All told, Angel says, his scheme would cost a few trillion dollars over about 25 years. As with other geoengineering ideas, that cost seems staggering, but it pales compared with the estimated cost of global warming that was recently produced for the British government by economist Nicholas Stern: 5–20% of the global economy over the next century.
In his Climatic Change editorial, Cicerone offers some thoughts on how the increasing flow of research into geoengineering might be channeled.
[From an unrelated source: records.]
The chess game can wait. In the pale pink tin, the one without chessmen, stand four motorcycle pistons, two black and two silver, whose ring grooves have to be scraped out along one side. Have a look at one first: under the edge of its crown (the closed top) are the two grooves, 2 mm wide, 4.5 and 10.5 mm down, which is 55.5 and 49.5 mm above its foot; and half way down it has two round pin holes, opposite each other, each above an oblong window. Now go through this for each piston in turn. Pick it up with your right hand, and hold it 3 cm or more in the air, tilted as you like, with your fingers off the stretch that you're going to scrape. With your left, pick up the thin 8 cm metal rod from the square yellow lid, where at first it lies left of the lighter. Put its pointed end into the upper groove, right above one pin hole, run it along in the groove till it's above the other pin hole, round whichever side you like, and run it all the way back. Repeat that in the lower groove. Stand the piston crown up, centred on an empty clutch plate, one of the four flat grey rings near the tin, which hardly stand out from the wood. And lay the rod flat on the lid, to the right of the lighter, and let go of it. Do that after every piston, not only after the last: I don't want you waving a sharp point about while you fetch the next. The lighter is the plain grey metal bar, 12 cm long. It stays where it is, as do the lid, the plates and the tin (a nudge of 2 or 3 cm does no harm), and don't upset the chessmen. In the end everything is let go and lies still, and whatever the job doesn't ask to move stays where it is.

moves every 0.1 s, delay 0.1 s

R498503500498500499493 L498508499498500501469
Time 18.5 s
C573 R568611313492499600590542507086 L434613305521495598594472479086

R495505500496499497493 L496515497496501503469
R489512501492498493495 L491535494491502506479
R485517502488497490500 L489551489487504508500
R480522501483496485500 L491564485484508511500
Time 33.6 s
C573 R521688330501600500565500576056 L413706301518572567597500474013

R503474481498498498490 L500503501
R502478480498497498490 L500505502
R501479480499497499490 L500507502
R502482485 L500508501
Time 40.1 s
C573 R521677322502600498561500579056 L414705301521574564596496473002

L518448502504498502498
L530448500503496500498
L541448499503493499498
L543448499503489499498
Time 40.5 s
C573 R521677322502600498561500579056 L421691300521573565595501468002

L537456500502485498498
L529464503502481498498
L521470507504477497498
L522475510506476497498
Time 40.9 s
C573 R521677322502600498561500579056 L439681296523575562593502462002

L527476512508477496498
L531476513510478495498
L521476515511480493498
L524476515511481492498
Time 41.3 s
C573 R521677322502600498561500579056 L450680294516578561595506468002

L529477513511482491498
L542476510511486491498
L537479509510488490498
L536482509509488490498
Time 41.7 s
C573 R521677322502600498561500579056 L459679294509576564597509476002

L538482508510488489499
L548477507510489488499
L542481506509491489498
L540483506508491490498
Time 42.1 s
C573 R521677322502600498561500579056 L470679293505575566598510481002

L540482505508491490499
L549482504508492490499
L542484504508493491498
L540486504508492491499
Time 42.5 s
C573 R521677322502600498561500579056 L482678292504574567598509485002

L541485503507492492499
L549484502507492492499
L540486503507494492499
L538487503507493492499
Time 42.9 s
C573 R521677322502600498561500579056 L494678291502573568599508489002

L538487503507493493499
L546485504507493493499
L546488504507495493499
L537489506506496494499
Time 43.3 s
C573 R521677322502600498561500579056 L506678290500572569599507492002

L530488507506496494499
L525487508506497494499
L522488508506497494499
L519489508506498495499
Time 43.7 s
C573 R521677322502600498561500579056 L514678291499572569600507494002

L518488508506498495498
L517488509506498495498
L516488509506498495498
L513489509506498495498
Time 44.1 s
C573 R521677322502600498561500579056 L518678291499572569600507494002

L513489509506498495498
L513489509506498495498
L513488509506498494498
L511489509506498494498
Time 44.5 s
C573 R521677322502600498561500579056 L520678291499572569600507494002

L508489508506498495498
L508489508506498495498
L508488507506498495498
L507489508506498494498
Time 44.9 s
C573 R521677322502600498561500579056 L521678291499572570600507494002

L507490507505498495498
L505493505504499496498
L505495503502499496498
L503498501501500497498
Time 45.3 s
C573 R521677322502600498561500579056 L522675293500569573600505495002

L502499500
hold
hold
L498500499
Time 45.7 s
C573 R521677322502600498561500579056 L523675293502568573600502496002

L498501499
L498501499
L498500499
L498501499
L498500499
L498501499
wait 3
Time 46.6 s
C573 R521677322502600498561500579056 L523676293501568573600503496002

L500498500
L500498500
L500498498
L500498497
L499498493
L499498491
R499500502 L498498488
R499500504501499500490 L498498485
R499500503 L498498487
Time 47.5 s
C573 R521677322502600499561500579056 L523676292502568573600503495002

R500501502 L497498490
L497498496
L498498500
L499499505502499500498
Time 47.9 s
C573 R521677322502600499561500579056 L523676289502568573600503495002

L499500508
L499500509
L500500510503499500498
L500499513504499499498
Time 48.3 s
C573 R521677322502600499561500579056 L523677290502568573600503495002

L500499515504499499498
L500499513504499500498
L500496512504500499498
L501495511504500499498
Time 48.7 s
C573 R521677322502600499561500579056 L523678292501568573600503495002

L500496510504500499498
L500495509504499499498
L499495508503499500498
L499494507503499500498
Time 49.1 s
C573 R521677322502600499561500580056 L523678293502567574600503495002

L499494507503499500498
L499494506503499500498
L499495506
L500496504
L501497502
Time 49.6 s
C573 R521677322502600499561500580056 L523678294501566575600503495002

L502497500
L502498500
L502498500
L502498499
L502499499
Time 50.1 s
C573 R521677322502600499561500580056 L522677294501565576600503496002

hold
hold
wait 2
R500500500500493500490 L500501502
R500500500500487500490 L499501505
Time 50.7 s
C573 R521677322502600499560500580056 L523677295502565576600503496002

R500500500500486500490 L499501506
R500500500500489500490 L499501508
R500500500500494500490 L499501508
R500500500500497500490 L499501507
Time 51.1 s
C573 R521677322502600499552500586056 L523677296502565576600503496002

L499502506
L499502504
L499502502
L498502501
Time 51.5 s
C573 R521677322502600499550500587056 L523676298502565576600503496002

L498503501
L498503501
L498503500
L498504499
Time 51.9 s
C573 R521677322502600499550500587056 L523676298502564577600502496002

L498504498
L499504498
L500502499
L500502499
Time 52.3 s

Given the risk that countries might act independently to tamp down global warming, Cicerone calls for scientists to consider a moratorium on large-scale field tests until some sort of scientific and public review process can be assembled.
Cicerone also notes that many people have great faith in technology, while others are frightened by it. "Plans for geoengineering will require both of these groups to listen and perhaps to agree on proper actions," writes Cicerone, "while research on geoengineering should proceed independently."
This artist's conception shows a proposed device for lofting large quantities of seawater spray into the atmosphere to help boost the sun-reflecting power of marine stratocumulus clouds. (Illustration courtesy John MacNeill.)